How would these indices for the on-diagonal elements correspond in d_A of size ((N+32)*(N+32) + 32*maxnb + lwork+2*maxnb*maxnb)? I tried to update the on-diagonal elements my matrix A then copy to d_A using cudamemcpyDeviceToDevice but it does not seem to work. So I would like to copy the elements of A to d_A and update d_A directly but i cannot figure out how the indexing would correspond in d_A. When I print out ((N+32)*(N+32) + 32*maxnb + lwork+2*maxnb*maxnb) it gives me 25937, where N = 73.
I am in the process of comparing the performance of MAGMA, CULA (commercial), and CUSP (sparse matrix solver being developed by people from NVIDIA). So far MAGMA seems to have the best results, but if I can figure this out I would be able to present complete results.
Thanks!
egyptwangja

Posts: 3
Joined: Thu Apr 22, 2010 12:57 pm

### Re: what is the size of d_A (A matrix on device) for sgesv_gpu?

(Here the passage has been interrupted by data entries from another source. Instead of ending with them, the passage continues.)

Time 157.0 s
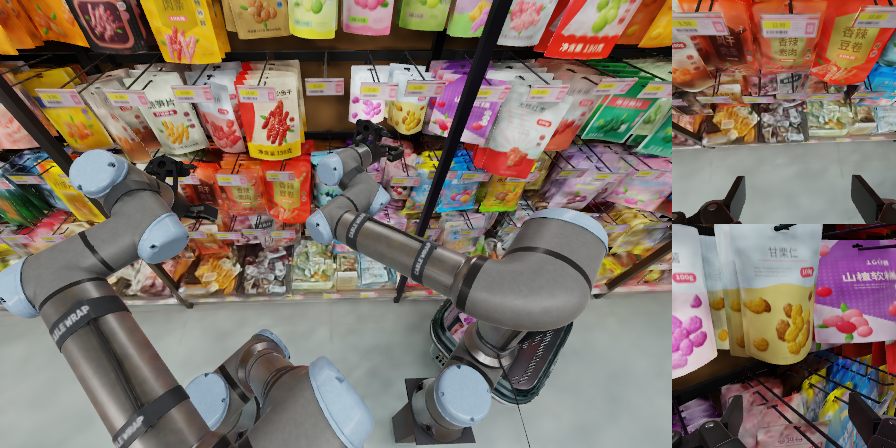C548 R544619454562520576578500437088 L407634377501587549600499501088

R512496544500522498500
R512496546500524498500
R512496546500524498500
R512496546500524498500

A strip around the matrix is required for padding (to make the new size divisible by 32). This would result in potentially increasing the leading dimension of the matrix, e.g., see in testing_sgesv_gpu.cpp
Code: Select all
`int dlda = (N/32)*32;if (dlda<N) dlda+=32;`

Thus, if you have allocated enough memory, your program should work, but to update elements on the diagonal (and in general any element of the matrix) you must use d_update_matrix with offset equal to dlda+1 instead of with offset N+1. Please let us know if this didn't work (i.e., to jump through columns you have to increase your indexes with multiples of dlda, not N) .
Thanks,
Stan
Stan Tomov

Posts: 258
Joined: Fri Aug 21, 2009 10:39 pm